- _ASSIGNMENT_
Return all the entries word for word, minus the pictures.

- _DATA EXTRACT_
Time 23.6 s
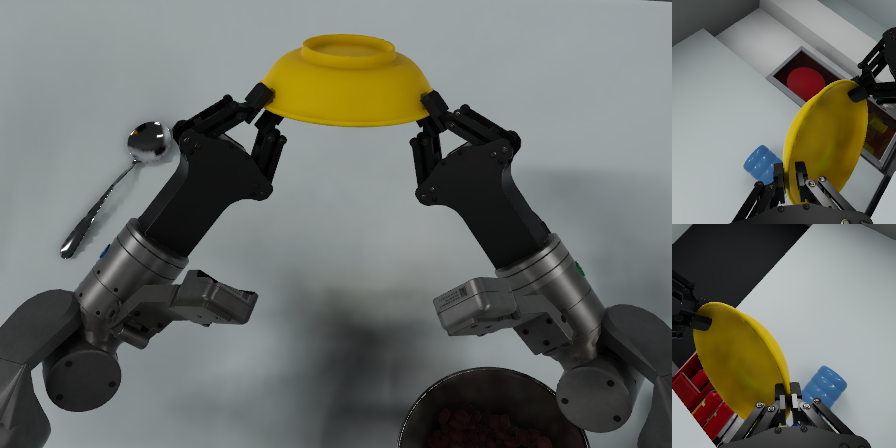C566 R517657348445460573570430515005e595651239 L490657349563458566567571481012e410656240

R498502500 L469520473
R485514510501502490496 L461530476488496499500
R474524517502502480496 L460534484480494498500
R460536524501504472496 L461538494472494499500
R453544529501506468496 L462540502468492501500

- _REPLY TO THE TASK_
Time 23.6 s
C566 R517657348445460573570430515005e595651239 L490657349563458566567571481012e410656240

R498502500 L469520473
R485514510501502490496 L461530476488496499500
R474524517502502480496 L460534484480494498500
R460536524501504472496 L461538494472494499500
R453544529501506468496 L462540502468492501500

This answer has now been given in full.